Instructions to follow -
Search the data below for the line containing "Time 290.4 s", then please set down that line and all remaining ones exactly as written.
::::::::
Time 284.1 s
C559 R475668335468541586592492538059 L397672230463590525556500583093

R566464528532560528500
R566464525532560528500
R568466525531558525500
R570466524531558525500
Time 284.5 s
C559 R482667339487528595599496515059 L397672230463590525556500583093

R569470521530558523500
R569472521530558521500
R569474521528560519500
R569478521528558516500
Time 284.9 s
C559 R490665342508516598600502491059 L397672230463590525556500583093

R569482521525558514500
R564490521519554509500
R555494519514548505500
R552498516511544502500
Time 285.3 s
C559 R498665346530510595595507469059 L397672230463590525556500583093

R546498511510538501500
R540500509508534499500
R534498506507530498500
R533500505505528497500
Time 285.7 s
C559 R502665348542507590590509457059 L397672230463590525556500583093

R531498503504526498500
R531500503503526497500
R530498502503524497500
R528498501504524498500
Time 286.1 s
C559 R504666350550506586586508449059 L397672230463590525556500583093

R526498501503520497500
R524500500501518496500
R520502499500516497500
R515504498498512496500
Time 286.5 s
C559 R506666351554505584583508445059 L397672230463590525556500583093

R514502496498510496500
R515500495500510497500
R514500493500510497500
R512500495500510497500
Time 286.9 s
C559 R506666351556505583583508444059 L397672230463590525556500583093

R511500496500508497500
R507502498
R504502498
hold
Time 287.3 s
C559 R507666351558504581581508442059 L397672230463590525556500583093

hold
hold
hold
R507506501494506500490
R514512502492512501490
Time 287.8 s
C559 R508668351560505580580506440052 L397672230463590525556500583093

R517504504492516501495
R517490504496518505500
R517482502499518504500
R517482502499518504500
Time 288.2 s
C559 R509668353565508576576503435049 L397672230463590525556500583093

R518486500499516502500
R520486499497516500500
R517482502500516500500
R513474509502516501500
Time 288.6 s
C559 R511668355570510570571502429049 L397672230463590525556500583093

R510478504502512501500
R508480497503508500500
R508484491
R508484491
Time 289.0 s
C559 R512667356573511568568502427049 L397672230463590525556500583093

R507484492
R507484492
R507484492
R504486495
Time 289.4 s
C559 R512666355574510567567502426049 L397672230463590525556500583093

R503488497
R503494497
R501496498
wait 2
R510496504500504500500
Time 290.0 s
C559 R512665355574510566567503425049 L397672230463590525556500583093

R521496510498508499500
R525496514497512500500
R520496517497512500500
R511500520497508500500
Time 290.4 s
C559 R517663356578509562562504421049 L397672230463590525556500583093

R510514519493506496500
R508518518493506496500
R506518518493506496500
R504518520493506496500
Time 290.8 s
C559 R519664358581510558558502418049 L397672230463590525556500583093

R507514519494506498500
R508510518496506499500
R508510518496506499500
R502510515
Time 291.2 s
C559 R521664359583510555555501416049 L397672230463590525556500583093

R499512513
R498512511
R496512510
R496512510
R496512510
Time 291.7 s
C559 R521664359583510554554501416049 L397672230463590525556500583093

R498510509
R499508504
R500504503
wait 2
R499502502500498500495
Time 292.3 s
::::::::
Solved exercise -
Time 290.4 s
C559 R517663356578509562562504421049 L397672230463590525556500583093

R510514519493506496500
R508518518493506496500
R506518518493506496500
R504518520493506496500
Time 290.8 s
C559 R519664358581510558558502418049 L397672230463590525556500583093

R507514519494506498500
R508510518496506499500
R508510518496506499500
R502510515
Time 291.2 s
C559 R521664359583510555555501416049 L397672230463590525556500583093

R499512513
R498512511
R496512510
R496512510
R496512510
Time 291.7 s
C559 R521664359583510554554501416049 L397672230463590525556500583093

R498510509
R499508504
R500504503
wait 2
R499502502500498500495
Time 292.3 s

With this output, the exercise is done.